Software Engineering Project

This is the live page of the MPRI 1-31 course, by David Baelde and Amélie Ledein.

Agenda

Sessions will generally take place in 2E29; please watch the detailed schedule for details. Please bring your laptops when exercises are planned.

• 09/18 course organization, introduction to SE and presentation of project proposals
• 09/25 testing: lecture, example and exercises 1 & 2 (solutions 1 & 2) ;
• 10/02 project meetings
• 10/09 git tutorial and exercises; project meetings: infrastructure setup
• 10/16 project meetings
• 10/23 project meetings + design lecture and exercise
• 10/30 holidays
• 11/06 project meetings (mid-term exams)
• 11/13 project meetings
• 11/20 end of first phase, debriefing + second phase requirements
• 11/27 packaging guidelines (video) + exercise
• 12/04 advanced git tutorial + exercise (PDF, video)
• 12/11 project meetings + discussion on tools by language groups
• 12/18 project meeting
• 12/25 holidays
• 01/01 holidays
• 01/08 end of second phase, defense preparation
• 01/15 nothing
• 01/21, 14:00–16:30 defenses and demos: DOARM, PenGUI, Squirrel
• 01/22, 13:00–15:30 defenses and demos: Loki, Minisoap, Monocycle

Projects

• Squirrel dungeon battle: repo, requirements
• Adversarial machine learning platform Loki: repo, requirements
• Jump and run unicycle: repo, requirements
• PenGUI immediate GUI in Rust: repo, requirements
• DreamOfARidiculousMan rogue-like: repo, requirements
• Minisoap audio synthesis system: repo, requirements

Ressources

Legal aspects:

• What happens if you don't choose a license?
• How to use GNU licenses
• Overview of some open source licenses

Distributing software:

• Linux Hierarchy Standard
• GNU Coding Standards / The Release Process
• Packaging Python projects

Projects

Students should form groups and choose among several project proposals.

Hall of fame:

• Canabaelde (2019)
• Tim Dodge (2017)
• Paint 1 and 2 (2017)
• Rogue (2017)
• Dungeon (2015)
• Ocawai (2014)
• Geriatric Terrorist Anarchy (2013)

Requirements

Projects have to satisfy the following requirements, which will be the basis for grading. All requirements but the first one must have a corresponding issue on the development platform, where discussion will take place between students and evaluators, and evaluators will indicate when the requirement is satisfied. Note that satisfaction is not monotonic: a satisfied requirement may become unsatisfied later on.

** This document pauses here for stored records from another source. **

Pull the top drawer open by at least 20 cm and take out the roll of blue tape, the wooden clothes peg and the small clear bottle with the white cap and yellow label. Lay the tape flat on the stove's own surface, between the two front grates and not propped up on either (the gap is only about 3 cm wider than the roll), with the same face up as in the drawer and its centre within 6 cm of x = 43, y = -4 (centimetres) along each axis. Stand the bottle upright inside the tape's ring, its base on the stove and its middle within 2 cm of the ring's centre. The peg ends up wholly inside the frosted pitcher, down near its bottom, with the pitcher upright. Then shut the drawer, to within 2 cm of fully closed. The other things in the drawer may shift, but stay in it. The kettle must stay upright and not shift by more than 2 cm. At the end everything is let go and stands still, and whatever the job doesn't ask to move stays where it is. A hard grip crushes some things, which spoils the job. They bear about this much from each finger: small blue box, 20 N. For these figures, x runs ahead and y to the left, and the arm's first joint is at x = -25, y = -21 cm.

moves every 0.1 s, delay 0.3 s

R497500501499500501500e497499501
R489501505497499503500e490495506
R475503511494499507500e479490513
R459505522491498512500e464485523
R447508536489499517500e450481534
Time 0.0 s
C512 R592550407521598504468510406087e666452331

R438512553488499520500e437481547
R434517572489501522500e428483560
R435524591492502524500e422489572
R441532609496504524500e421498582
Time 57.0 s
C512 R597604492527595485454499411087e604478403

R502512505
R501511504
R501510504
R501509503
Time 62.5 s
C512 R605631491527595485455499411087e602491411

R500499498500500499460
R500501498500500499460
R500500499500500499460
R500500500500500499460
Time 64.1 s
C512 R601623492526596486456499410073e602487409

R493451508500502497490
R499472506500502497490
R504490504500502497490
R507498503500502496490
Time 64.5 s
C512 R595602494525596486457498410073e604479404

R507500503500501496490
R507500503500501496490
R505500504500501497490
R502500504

• Platform: You must use a complete and modern development platform such as github, gitlab, etc. and continuous integration should be used to systematically build and test your software at least after each commit in master. The project must be accessible by teachers and other students. The evaluation of your project will be based on group meetings and content from the development platform: commits, issues, pull requests, comments, continuous integration.
• Standard structure: You must adopt a standard layout for your source code and build system. The build system should provide targets for building, installing, testing and generating the documentation. We also expect reasonable coding conventions regarding:
  • the naming of files, classes, variables, etc.;
  • the presentation of the code, including line length, spacing, markup in comments;
  • the promotion or avoidance of specific programming constructs or APIs;
  • other language- or technology-specific aspects.
  We strongly recommend using a lint-like tool.
• Functional correctness: Your software must satisfy the requirements from the project proposals. Every aspect must be unit tested; exceptions must be appropriately justified and approved by instructors.

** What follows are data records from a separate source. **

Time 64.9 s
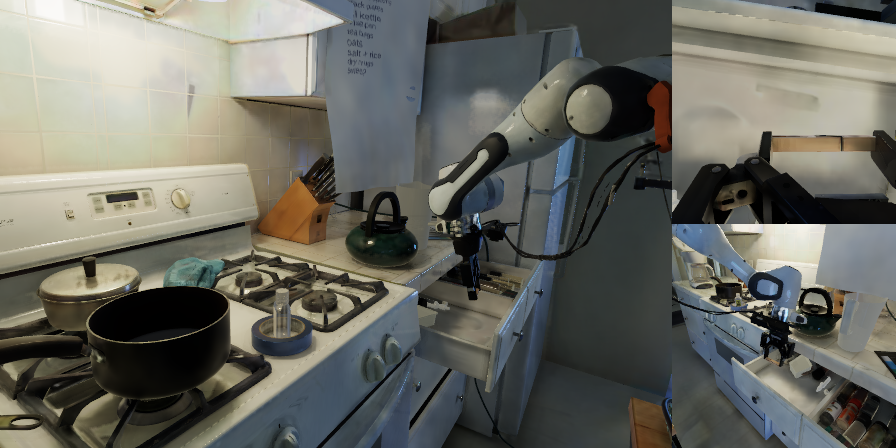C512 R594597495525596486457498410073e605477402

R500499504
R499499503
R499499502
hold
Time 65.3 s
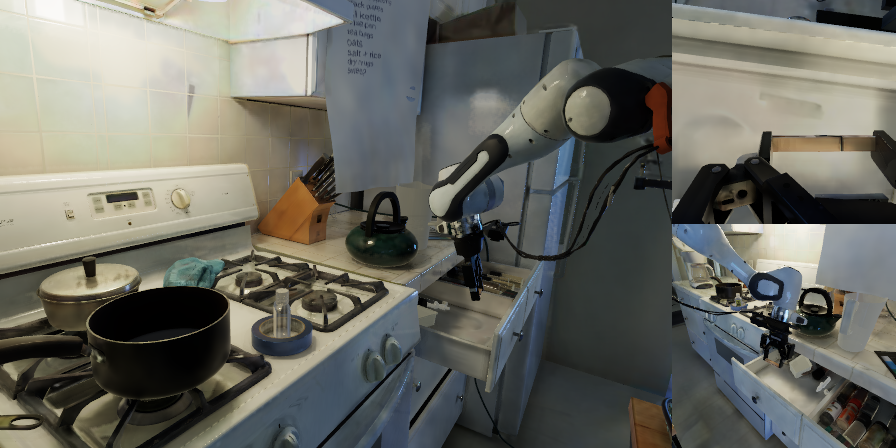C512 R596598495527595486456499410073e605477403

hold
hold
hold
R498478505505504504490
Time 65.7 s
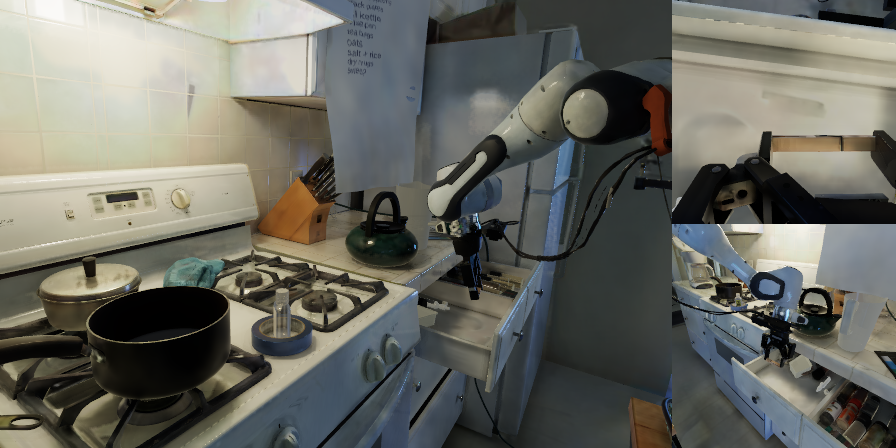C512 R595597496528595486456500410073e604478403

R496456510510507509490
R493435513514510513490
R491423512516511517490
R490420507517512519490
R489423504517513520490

The second phase imposes additional requirements:

• Tests: For each test, the property being tested must be clearly stated in natural language, and the test's code must correspond to that property.
• Commits: Every second-phase commit in master must be atomic and have a properly formatted commit message that accurately describes the change, indicating whether it's a new feature, a fix, etc. and referencing issues and other commits when relevant.

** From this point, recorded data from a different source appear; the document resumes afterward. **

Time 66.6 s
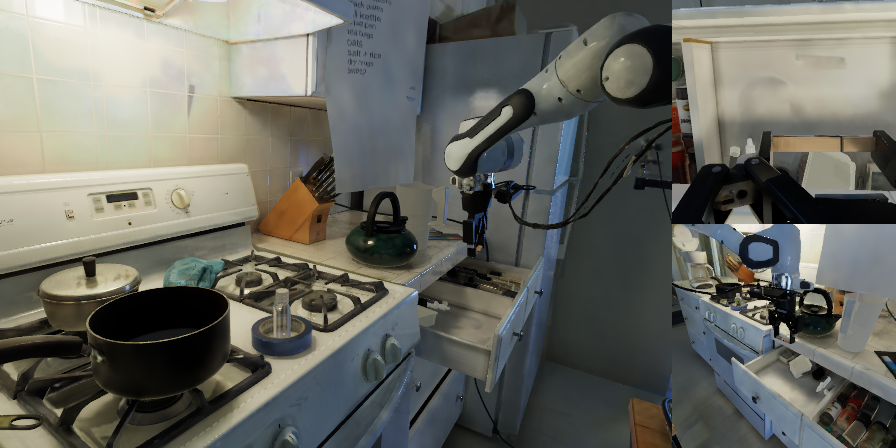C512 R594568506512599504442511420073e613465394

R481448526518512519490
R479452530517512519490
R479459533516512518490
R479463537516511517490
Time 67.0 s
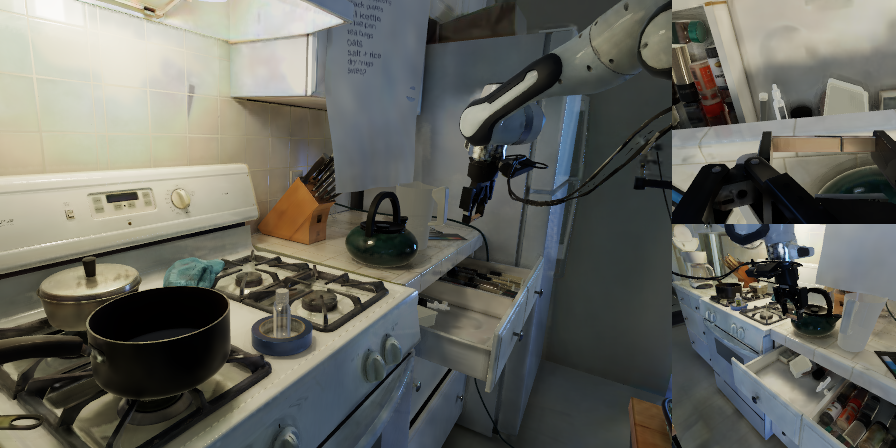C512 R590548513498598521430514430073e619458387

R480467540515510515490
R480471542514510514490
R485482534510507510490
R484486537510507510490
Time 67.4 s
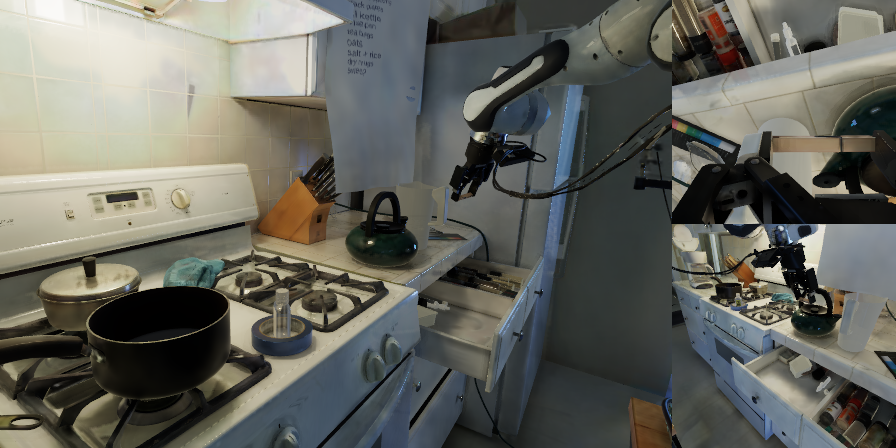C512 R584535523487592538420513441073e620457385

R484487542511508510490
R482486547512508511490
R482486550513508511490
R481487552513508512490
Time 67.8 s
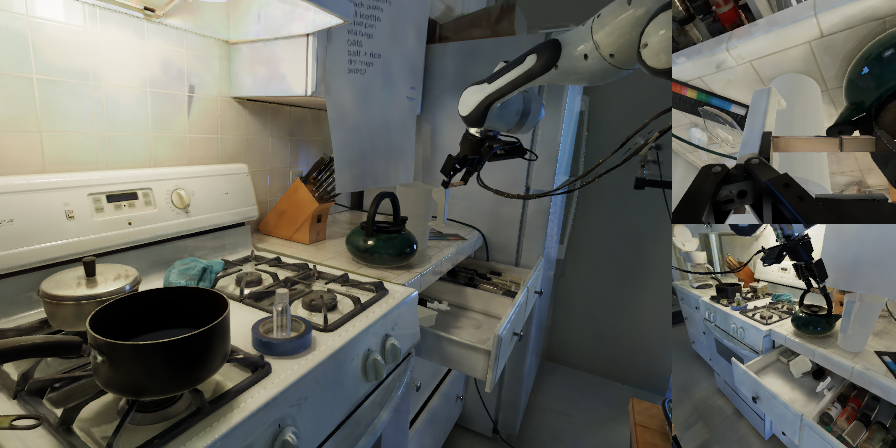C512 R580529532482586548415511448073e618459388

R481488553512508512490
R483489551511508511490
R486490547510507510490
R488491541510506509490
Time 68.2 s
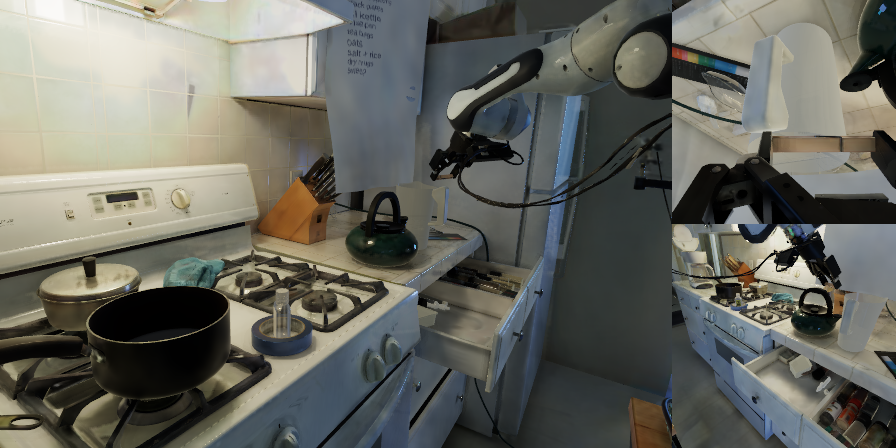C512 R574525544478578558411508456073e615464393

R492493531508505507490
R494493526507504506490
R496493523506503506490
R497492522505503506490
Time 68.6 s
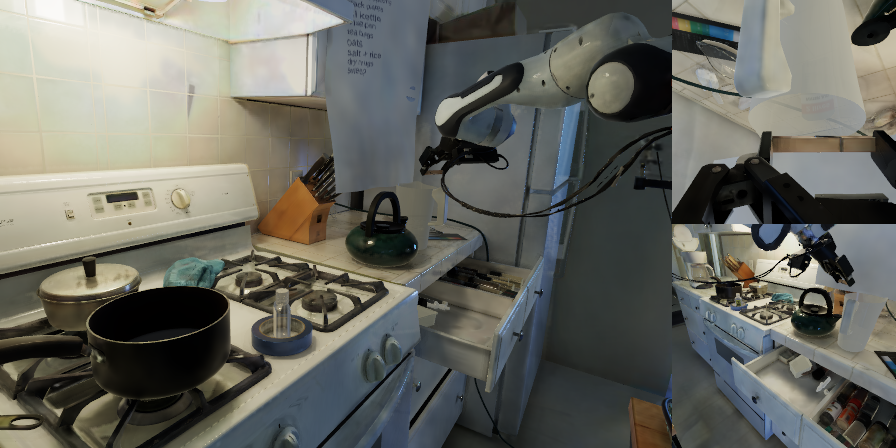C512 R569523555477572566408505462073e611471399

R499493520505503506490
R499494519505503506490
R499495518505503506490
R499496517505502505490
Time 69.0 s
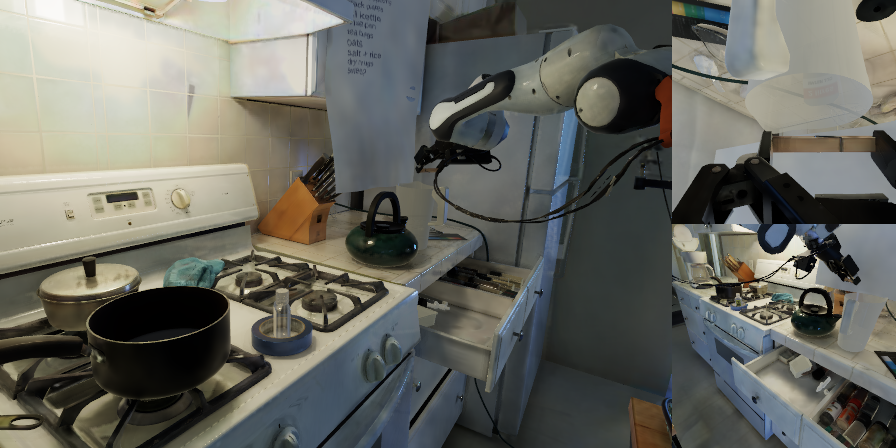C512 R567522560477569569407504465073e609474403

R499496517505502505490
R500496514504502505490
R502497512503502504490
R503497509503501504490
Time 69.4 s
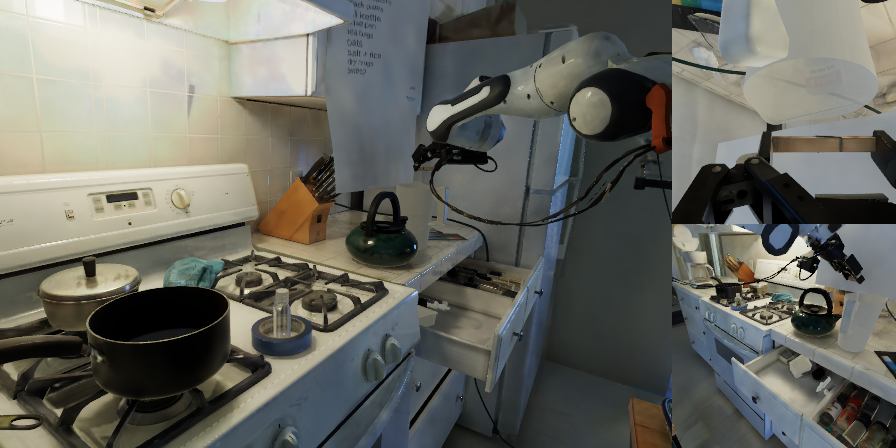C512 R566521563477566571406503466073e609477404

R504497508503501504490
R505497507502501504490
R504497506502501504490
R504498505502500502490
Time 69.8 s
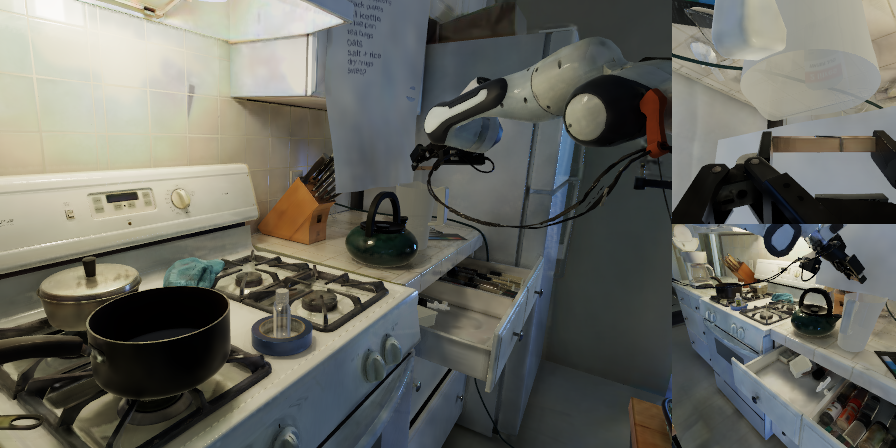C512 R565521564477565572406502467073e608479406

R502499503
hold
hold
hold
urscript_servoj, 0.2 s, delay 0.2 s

Optional requirements may bring extra points:

• Systematic use of issues: A high proportion (say 90%) of second-phase commits is explicitly linked to an issue where the relevant feature or bug is properly discussed. Using branches (and pull requests) is the best way to achieve this, to avoid having to link each commit separately.
• Outstanding contribution: To satisfy this requirement you must do something exceptional: deliver software that is particularly cool/reactive/efficient, implements additional features, or carry out your development in an interesting way (automation, debugging, etc.).